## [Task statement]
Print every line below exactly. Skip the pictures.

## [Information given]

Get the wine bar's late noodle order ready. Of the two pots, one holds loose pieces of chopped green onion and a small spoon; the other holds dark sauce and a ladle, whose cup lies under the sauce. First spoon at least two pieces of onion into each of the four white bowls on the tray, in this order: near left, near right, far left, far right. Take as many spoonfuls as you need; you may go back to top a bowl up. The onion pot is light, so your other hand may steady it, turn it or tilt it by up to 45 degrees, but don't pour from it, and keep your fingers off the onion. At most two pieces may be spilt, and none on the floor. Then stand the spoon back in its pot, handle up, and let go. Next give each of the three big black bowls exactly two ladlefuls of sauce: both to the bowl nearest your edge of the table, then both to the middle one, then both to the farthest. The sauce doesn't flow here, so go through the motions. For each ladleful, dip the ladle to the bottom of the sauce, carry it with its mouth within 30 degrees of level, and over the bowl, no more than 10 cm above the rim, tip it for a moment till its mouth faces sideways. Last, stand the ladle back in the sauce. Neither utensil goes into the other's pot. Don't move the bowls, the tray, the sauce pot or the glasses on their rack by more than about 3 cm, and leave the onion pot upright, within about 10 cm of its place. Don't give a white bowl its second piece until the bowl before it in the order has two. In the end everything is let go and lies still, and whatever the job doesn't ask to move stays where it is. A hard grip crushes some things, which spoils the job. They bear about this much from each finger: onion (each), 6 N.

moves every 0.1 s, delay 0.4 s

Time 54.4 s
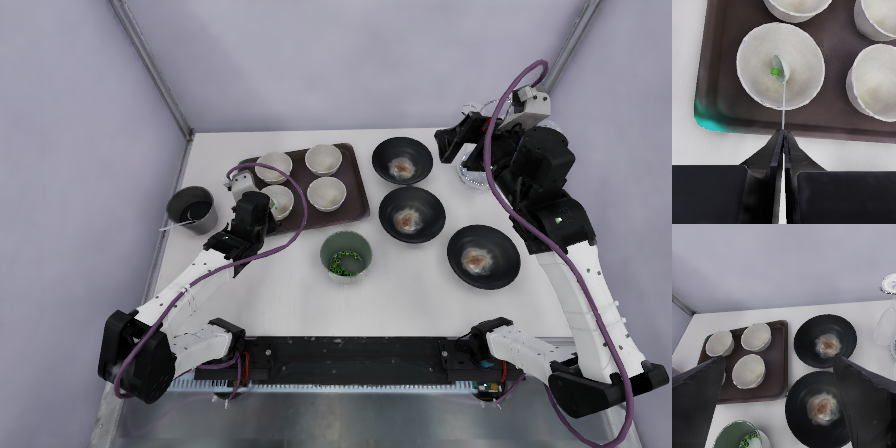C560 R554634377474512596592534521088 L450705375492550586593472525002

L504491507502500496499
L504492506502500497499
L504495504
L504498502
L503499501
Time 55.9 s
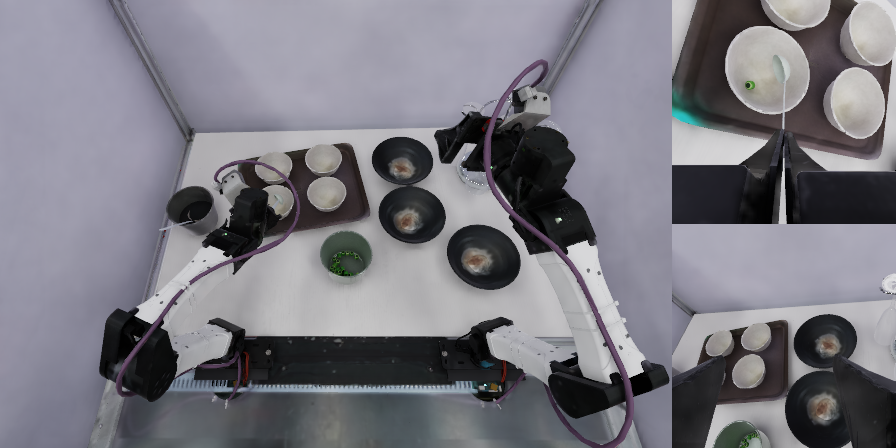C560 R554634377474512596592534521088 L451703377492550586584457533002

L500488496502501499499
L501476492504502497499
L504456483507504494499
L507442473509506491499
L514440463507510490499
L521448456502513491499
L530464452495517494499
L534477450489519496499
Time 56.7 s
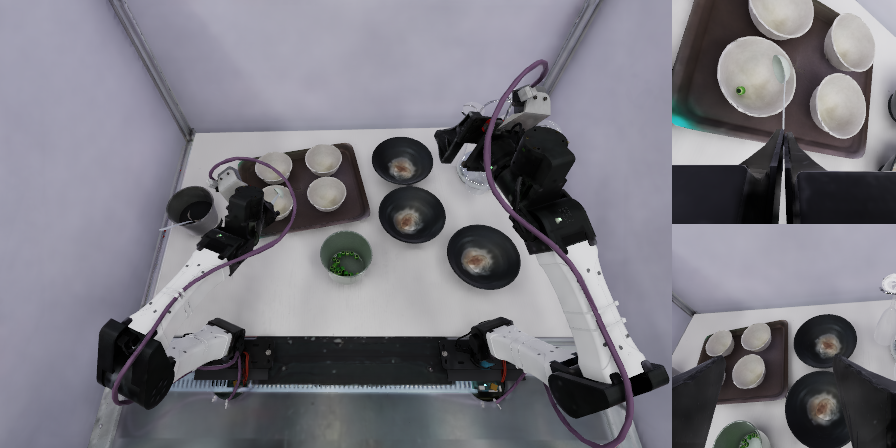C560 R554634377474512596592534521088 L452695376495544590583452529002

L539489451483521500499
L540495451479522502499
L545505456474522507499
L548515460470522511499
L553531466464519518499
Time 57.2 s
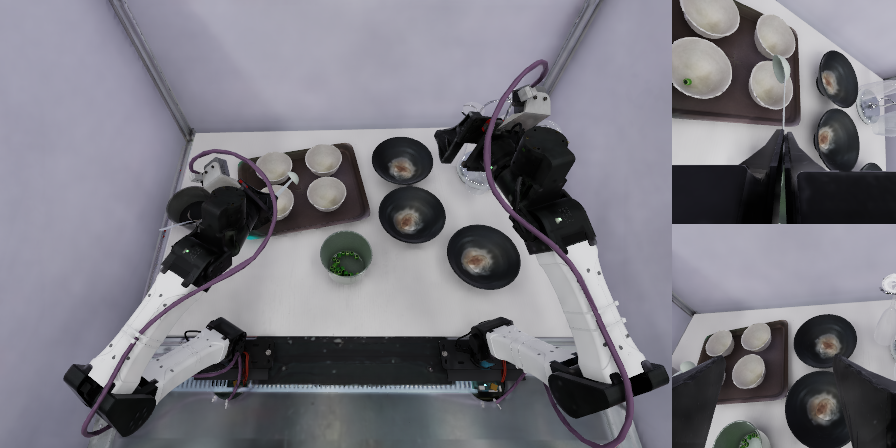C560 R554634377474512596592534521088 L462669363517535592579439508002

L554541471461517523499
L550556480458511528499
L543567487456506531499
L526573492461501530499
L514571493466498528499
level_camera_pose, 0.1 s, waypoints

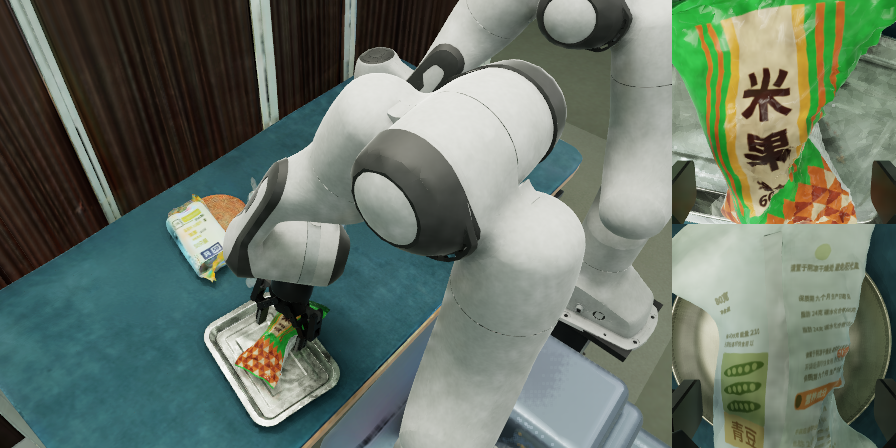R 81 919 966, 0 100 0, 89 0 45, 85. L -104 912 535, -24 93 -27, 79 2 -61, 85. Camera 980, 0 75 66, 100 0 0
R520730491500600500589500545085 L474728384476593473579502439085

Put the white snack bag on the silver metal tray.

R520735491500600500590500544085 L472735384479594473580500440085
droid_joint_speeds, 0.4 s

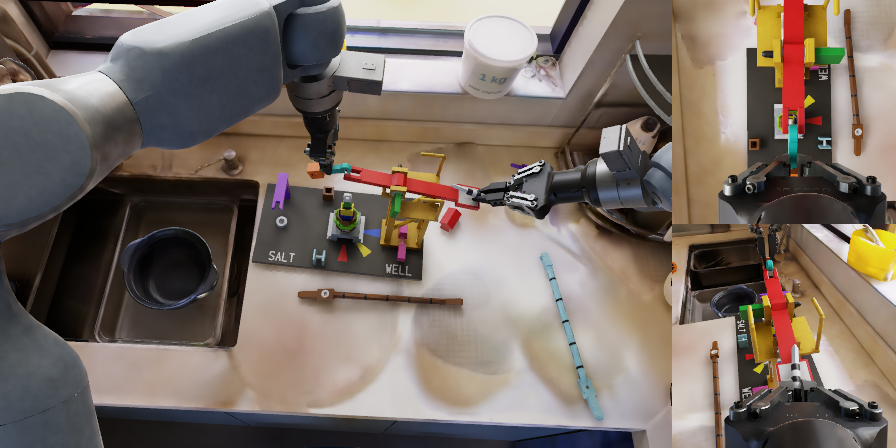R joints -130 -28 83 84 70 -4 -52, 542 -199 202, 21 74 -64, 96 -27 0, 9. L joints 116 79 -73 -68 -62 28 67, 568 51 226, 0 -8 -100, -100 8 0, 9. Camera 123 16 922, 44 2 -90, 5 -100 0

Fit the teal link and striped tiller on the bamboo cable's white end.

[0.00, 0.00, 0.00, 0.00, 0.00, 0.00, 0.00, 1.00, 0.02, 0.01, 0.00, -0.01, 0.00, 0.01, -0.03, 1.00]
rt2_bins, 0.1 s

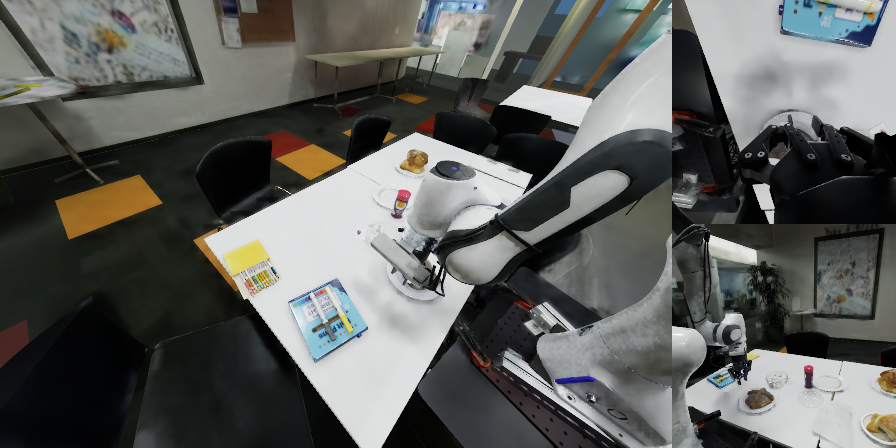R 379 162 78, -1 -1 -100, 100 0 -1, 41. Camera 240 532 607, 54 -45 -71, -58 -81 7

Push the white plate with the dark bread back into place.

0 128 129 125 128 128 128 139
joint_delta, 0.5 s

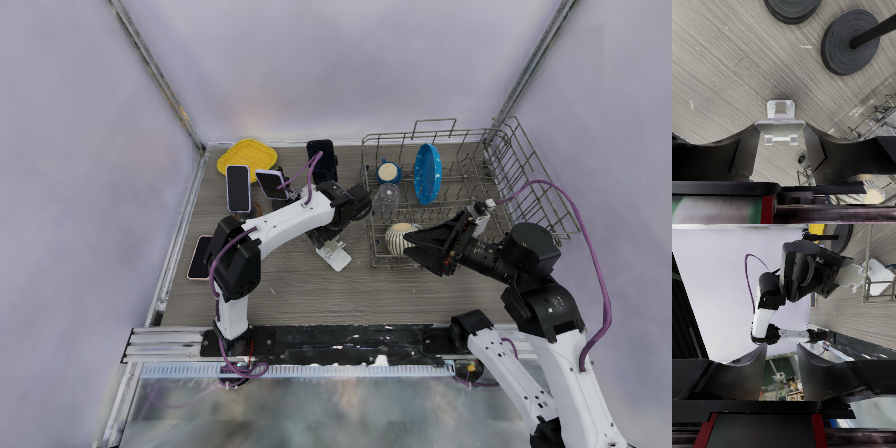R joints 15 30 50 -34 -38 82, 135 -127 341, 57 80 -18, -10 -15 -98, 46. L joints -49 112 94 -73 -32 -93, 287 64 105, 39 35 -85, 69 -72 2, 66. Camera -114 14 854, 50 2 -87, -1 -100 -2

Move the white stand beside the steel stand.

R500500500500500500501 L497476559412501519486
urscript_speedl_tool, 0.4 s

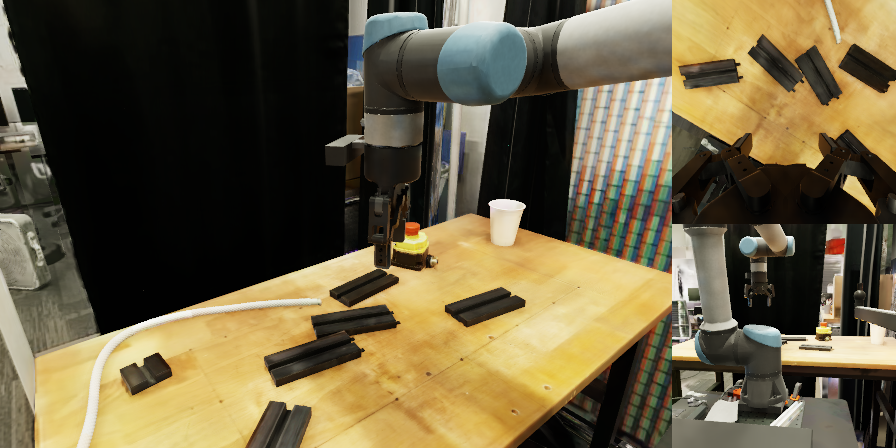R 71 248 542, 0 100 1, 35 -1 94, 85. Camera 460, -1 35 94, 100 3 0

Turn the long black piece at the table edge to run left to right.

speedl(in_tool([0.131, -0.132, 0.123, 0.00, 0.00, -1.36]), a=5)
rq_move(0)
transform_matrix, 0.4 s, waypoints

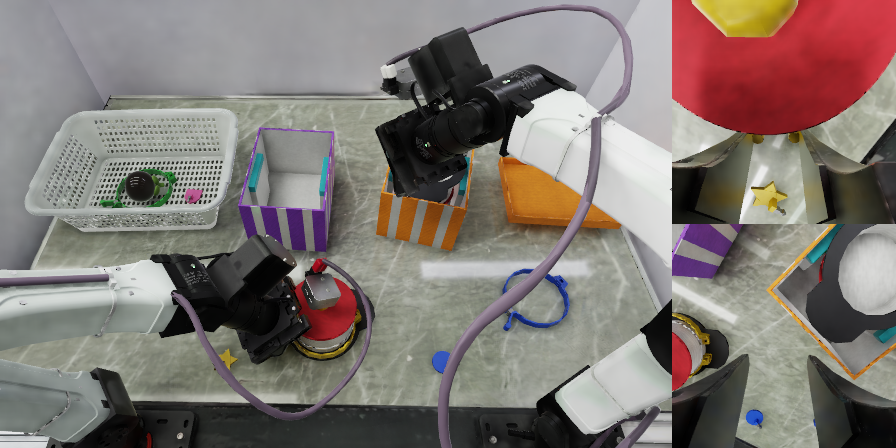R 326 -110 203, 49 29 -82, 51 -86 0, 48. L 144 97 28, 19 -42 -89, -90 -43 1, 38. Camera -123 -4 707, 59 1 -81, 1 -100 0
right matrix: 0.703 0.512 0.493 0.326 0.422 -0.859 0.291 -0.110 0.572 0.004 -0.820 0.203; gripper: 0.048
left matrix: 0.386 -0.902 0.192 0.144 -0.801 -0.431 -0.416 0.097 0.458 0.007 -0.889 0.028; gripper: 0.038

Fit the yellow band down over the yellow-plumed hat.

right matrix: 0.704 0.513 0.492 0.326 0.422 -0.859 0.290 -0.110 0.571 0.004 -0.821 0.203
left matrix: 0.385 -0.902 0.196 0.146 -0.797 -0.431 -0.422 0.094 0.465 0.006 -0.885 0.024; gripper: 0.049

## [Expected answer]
Get the wine bar's late noodle order ready. Of the two pots, one holds loose pieces of chopped green onion and a small spoon; the other holds dark sauce and a ladle, whose cup lies under the sauce. First spoon at least two pieces of onion into each of the four white bowls on the tray, in this order: near left, near right, far left, far right. Take as many spoonfuls as you need; you may go back to top a bowl up. The onion pot is light, so your other hand may steady it, turn it or tilt it by up to 45 degrees, but don't pour from it, and keep your fingers off the onion. At most two pieces may be spilt, and none on the floor. Then stand the spoon back in its pot, handle up, and let go. Next give each of the three big black bowls exactly two ladlefuls of sauce: both to the bowl nearest your edge of the table, then both to the middle one, then both to the farthest. The sauce doesn't flow here, so go through the motions. For each ladleful, dip the ladle to the bottom of the sauce, carry it with its mouth within 30 degrees of level, and over the bowl, no more than 10 cm above the rim, tip it for a moment till its mouth faces sideways. Last, stand the ladle back in the sauce. Neither utensil goes into the other's pot. Don't move the bowls, the tray, the sauce pot or the glasses on their rack by more than about 3 cm, and leave the onion pot upright, within about 10 cm of its place. Don't give a white bowl its second piece until the bowl before it in the order has two. In the end everything is let go and lies still, and whatever the job doesn't ask to move stays where it is. A hard grip crushes some things, which spoils the job. They bear about this much from each finger: onion (each), 6 N.

moves every 0.1 s, delay 0.4 s

Time 54.4 s
C560 R554634377474512596592534521088 L450705375492550586593472525002

L504491507502500496499
L504492506502500497499
L504495504
L504498502
L503499501
Time 55.9 s
C560 R554634377474512596592534521088 L451703377492550586584457533002

L500488496502501499499
L501476492504502497499
L504456483507504494499
L507442473509506491499
L514440463507510490499
L521448456502513491499
L530464452495517494499
L534477450489519496499
Time 56.7 s
C560 R554634377474512596592534521088 L452695376495544590583452529002

L539489451483521500499
L540495451479522502499
L545505456474522507499
L548515460470522511499
L553531466464519518499
Time 57.2 s
C560 R554634377474512596592534521088 L462669363517535592579439508002

L554541471461517523499
L550556480458511528499
L543567487456506531499
L526573492461501530499
L514571493466498528499
level_camera_pose, 0.1 s, waypoints

R 81 919 966, 0 100 0, 89 0 45, 85. L -104 912 535, -24 93 -27, 79 2 -61, 85. Camera 980, 0 75 66, 100 0 0
R520730491500600500589500545085 L474728384476593473579502439085

Put the white snack bag on the silver metal tray.

R520735491500600500590500544085 L472735384479594473580500440085
droid_joint_speeds, 0.4 s

R joints -130 -28 83 84 70 -4 -52, 542 -199 202, 21 74 -64, 96 -27 0, 9. L joints 116 79 -73 -68 -62 28 67, 568 51 226, 0 -8 -100, -100 8 0, 9. Camera 123 16 922, 44 2 -90, 5 -100 0

Fit the teal link and striped tiller on the bamboo cable's white end.

[0.00, 0.00, 0.00, 0.00, 0.00, 0.00, 0.00, 1.00, 0.02, 0.01, 0.00, -0.01, 0.00, 0.01, -0.03, 1.00]
rt2_bins, 0.1 s

R 379 162 78, -1 -1 -100, 100 0 -1, 41. Camera 240 532 607, 54 -45 -71, -58 -81 7

Push the white plate with the dark bread back into place.

0 128 129 125 128 128 128 139
joint_delta, 0.5 s

R joints 15 30 50 -34 -38 82, 135 -127 341, 57 80 -18, -10 -15 -98, 46. L joints -49 112 94 -73 -32 -93, 287 64 105, 39 35 -85, 69 -72 2, 66. Camera -114 14 854, 50 2 -87, -1 -100 -2

Move the white stand beside the steel stand.

R500500500500500500501 L497476559412501519486
urscript_speedl_tool, 0.4 s

R 71 248 542, 0 100 1, 35 -1 94, 85. Camera 460, -1 35 94, 100 3 0

Turn the long black piece at the table edge to run left to right.

speedl(in_tool([0.131, -0.132, 0.123, 0.00, 0.00, -1.36]), a=5)
rq_move(0)
transform_matrix, 0.4 s, waypoints

R 326 -110 203, 49 29 -82, 51 -86 0, 48. L 144 97 28, 19 -42 -89, -90 -43 1, 38. Camera -123 -4 707, 59 1 -81, 1 -100 0
right matrix: 0.703 0.512 0.493 0.326 0.422 -0.859 0.291 -0.110 0.572 0.004 -0.820 0.203; gripper: 0.048
left matrix: 0.386 -0.902 0.192 0.144 -0.801 -0.431 -0.416 0.097 0.458 0.007 -0.889 0.028; gripper: 0.038

Fit the yellow band down over the yellow-plumed hat.

right matrix: 0.704 0.513 0.492 0.326 0.422 -0.859 0.290 -0.110 0.571 0.004 -0.821 0.203
left matrix: 0.385 -0.902 0.196 0.146 -0.797 -0.431 -0.422 0.094 0.465 0.006 -0.885 0.024; gripper: 0.049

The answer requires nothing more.